In early 2005 the boys decide they would like to return to their roots and do a House Concert tour and get back to some really intimate gigs for a change of scene and also to help popularise the growing House Concert ‘circuit’. With that in mind, Jp sends out an email informing the fanbase of their intentions. Now, unbeknownst to us, it just so happened that the journalist Nikki Marshall, from the Guardian (a UK national newspaper of repute), had signed up to the Nizlopi mailing list when she caught the boys at one of their legendary Glastonbury gigs a couple of years earlier and this email caught her attention. I’ll let Nikki take up the story from here…take it home Nikki.
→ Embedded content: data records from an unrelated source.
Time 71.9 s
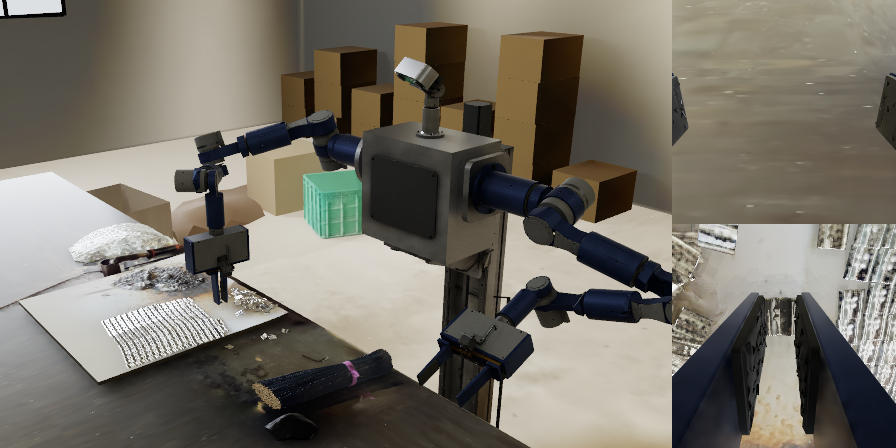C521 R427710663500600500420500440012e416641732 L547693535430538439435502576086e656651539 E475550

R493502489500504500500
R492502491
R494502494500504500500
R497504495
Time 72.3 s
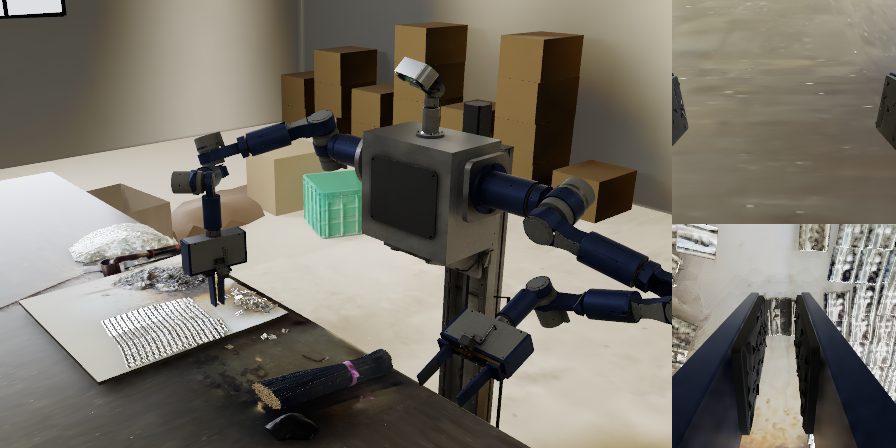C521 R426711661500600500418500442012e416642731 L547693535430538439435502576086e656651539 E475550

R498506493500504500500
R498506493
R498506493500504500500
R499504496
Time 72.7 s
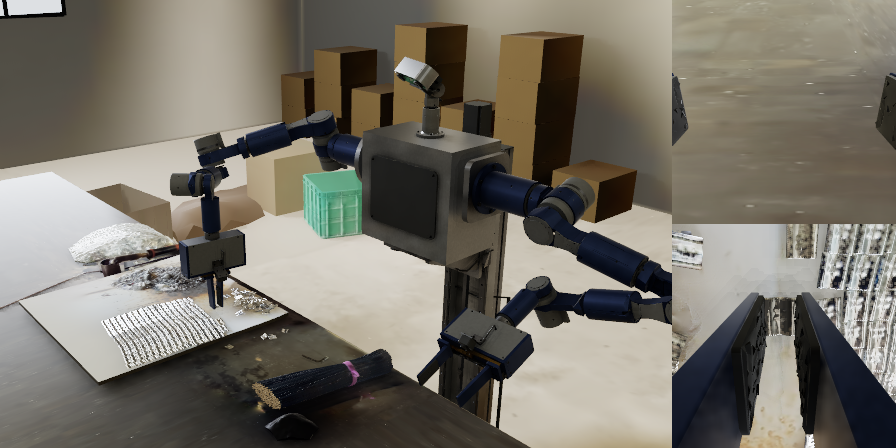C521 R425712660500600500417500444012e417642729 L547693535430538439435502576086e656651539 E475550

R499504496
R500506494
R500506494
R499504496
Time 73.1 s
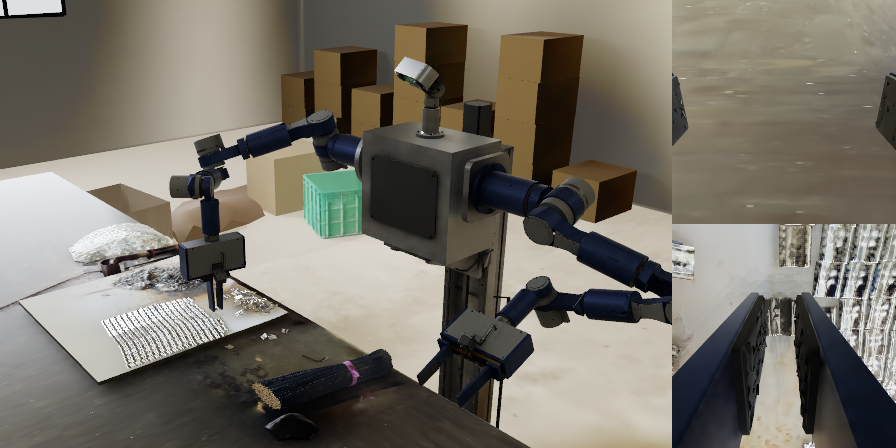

‘I first caught Nizlopi in a wee tent at the Glastonbury festival two years ago. There was John Parker, aka Jp, playing double bass and doubling as a human beatbox, and Luke Concannon, a charismatic guitarist leading singalong about earth movers: “I’m Luke, I’m five, my dad’s Bruce Lee / He drives me round in his JCB.” I took home their album, signed up to the mailing list, and have followed their progress ever since.’
And then I got the email.
“Jp here,” it began. “There’s a lot going on for Nizlopi at the mo but we really want to do a short house concerts tour, by this I mean play in people’s living rooms acoustically and charge on the door… If interested either email us or give us a call. This is a great way of having an intimate musical experience in your home.”
It was a gig-goer’s fantasy. I got in touch and Jp explained that the band had hooked up with Healthy Concerts, a Brighton-based network promoting gigs in digs (smoke-free and booze-lite, thus the “healthy”). It was the brainchild of the dress-wearing ad lib artist/guitarist Paul Chi, who would play support.
We settled on a date and I guaranteed 25 punters paying £7 a head. The next few weeks were dedicated to DIY and fretting about whether everyone would fit in a room more suited to seating four. Turns out I’m not cut out to be a music promoter: asking friends, family and cheek of cheek, the neighbours to fork out the cover charge was excruciating – but this was a concert tour, not a band booked for a party. Pre-gig nerves? You don’t want to know.
But as concert experiences go, it was peerless. No stage, no distance, no crappy sound system, though still a queue for the loo. When the bedroom is both dressing room and cloakroom, everyone is backstage. And rock god posturing goes out the window when at any moment you might be upstaged by Nelson the Labrador (he liked the tunes but wasn’t so keen on the applause). Not that there was any danger of such antics: the band were mainlining the connection with the crowd. They played their hearts out, then stayed on for the after-party. And me? I danced as though I was in my own living room.